Anatoly Roshchin

Personal information
- Born: 10 March 1932 Gaverdovo, Ryazansky District, Moscow Oblast, Russian SFSR, Soviet Union
- Died: 5 January 2016 (aged 83) Saint Petersburg, Russia
- Height: 187 cm (6 ft 2 in)
- Weight: 100–120 kg (220–265 lb)

Sport
- Sport: Greco-Roman wrestling
- Club: Soviet Army, Leningrad
- Coached by: Nikolay Belov

Medal record
Men's Greco-Roman wrestling
Representing the Soviet Union
Olympic Games
| Silver medal – second place | 1964 Tokyo | +97 kg |
| Silver medal – second place | 1968 Mexico City | +97 kg |
| Gold medal – first place | 1972 Munich | +100 kg |
World Championships
| Silver medal – second place | 1962 Toledo | +97 kg |
| Gold medal – first place | 1963 Helsingborg | +97 kg |
| Silver medal – second place | 1967 Bucharest | +97 kg |
| Gold medal – first place | 1969 Mar del Plata | +100 kg |
| Gold medal – first place | 1970 Edmonton | +100 kg |
| Silver medal – second place | 1971 Sofia | +100 kg |
European Championships
| Gold medal – first place | 1966 Essen | +97 kg |

= Anatoly Roshchin =

Soviet Greco-Roman wrestler

Anatoly Aleksandrovich Roshchin (Анатолий Александрович Рощин, 10 March 1932 – 5 January 2016) was a heavyweight Greco-Roman wrestler from Russia. Between 1962 and 1972 he won nine medals at the Summer Olympics and world championships, including four gold medals.
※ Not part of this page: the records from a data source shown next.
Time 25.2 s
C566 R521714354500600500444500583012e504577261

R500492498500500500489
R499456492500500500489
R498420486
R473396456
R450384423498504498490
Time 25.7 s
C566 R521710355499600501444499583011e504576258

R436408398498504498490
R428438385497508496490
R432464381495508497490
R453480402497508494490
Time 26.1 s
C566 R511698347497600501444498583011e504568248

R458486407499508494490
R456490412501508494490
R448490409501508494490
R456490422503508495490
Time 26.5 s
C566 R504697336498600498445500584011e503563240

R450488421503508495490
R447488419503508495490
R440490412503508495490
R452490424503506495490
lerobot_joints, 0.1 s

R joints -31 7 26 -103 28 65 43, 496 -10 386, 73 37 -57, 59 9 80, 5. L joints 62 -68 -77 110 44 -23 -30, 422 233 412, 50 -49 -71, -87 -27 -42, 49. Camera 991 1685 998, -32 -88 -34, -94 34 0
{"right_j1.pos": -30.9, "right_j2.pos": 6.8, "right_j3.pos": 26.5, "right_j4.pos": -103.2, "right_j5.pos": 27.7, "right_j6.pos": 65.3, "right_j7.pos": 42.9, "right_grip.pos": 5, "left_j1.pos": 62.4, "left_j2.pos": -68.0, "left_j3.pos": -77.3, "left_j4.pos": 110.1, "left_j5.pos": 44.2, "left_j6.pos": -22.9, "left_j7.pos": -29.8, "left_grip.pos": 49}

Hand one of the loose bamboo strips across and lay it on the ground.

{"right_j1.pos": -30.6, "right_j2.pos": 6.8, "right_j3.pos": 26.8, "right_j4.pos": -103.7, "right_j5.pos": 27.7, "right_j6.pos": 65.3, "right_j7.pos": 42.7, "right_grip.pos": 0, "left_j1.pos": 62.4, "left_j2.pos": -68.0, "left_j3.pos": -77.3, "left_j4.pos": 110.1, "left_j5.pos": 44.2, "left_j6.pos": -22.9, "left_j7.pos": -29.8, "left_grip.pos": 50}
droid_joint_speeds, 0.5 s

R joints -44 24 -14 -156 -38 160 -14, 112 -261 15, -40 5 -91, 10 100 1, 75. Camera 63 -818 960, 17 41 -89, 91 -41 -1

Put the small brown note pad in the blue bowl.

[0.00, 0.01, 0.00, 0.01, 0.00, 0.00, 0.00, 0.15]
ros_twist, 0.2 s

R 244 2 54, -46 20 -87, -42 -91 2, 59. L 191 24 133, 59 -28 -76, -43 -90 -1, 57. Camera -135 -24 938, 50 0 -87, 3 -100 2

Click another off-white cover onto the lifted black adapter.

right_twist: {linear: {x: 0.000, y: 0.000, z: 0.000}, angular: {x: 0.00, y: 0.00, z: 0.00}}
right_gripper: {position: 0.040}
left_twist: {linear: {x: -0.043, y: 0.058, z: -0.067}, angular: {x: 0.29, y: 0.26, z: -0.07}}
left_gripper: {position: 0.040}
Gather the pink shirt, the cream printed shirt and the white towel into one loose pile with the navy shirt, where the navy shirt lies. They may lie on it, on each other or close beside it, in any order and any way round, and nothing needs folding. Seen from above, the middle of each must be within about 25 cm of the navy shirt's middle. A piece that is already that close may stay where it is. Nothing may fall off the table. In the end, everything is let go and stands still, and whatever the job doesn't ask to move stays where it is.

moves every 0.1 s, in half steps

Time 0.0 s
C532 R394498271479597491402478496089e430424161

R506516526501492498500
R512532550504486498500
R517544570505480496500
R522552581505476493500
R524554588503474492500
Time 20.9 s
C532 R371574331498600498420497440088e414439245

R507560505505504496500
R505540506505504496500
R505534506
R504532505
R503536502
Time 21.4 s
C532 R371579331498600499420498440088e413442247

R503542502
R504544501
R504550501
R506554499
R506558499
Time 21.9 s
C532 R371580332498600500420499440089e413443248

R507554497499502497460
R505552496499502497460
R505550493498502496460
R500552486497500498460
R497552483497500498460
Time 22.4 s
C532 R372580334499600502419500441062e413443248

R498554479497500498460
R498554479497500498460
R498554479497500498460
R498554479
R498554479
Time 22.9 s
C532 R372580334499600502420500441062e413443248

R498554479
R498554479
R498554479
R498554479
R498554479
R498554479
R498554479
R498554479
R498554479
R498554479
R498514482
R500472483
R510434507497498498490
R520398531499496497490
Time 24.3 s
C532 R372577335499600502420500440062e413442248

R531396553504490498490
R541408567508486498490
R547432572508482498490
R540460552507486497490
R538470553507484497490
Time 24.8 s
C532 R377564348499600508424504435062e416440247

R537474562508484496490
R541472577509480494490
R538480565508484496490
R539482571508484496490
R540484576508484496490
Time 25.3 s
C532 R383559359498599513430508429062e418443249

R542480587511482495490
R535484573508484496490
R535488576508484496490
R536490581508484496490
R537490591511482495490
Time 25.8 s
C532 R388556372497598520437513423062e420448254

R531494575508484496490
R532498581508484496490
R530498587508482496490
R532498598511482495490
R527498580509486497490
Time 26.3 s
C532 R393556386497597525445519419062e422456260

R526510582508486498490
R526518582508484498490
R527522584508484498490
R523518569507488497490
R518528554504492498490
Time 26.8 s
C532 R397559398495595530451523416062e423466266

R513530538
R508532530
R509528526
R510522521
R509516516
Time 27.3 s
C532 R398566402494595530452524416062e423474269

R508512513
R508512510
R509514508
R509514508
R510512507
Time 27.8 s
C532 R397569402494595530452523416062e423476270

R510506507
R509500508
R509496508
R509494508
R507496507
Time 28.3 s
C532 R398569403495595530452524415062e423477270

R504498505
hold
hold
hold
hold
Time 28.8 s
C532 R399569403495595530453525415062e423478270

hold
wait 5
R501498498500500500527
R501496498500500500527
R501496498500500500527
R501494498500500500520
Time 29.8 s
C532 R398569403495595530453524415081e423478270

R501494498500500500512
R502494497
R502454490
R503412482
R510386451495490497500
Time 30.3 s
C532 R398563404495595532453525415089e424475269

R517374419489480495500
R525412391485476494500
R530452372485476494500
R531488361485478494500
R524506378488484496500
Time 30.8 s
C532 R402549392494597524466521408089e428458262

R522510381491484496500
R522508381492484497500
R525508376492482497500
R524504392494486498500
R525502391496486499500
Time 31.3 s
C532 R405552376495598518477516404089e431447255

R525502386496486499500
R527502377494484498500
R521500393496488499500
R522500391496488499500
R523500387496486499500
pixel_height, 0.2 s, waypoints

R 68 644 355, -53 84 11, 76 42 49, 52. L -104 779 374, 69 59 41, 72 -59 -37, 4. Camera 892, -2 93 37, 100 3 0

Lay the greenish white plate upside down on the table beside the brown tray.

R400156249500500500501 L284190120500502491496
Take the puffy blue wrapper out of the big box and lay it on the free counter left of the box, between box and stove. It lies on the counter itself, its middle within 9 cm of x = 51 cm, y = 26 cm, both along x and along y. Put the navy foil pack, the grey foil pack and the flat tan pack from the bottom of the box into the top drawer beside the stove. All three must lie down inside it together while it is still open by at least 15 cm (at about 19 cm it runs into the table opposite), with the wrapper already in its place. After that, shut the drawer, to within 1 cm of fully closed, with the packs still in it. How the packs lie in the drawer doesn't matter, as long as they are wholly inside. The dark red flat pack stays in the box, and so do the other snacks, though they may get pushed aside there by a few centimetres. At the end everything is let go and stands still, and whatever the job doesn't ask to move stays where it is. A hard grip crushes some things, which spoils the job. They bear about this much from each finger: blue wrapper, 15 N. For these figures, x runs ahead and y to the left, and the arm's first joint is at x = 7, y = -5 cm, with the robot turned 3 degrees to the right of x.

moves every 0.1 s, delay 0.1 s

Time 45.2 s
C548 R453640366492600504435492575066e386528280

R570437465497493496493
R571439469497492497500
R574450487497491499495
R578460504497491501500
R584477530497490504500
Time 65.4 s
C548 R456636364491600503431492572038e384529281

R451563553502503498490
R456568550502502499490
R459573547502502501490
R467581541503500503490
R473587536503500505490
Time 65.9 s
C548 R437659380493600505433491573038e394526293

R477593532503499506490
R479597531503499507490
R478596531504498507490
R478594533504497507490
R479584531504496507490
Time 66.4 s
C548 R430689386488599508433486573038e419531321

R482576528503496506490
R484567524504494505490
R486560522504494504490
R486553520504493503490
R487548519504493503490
Roshchin lost his father during World War II and had to start working as a shepherd aged 10. In 1950, seeking a better job, he moved from his village to Moscow. At the time he trained in weightlifting and basketball and changed to wrestling only in 1954, while serving in the Soviet Navy. His career was interrupted in 1957, when he was diagnosed with a thyroid disorder that required a complex surgery. He recovered by 1960, and in 1961 placed second at the Soviet championships. He also placed second at the 1962 World Championships and 1964 and 1968 Olympics, losing to István Kozma on all occasions, but won the world and Olympic titles in 1963, 1969, 1970 and 1972.

Roshchin needed to wind himself up 10–15 minutes before a bout, and for this purpose would often start a friendly verbal brawl with teammates. By 1972, when he was 40 years old, he was already working as a coach and looking into retirement. He was convinced to compete at the Munich Olympics by the Soviet Sports minister Sergei Pavlov, and won the gold medal. In the last bout he won by default against Wilfried Dietrich, who had a spectacular victory earlier in the tournament and did not want to spoil it by a potential loss. Roshchin retired after the Olympics and later worked as a sports instructor and an international wrestling referee.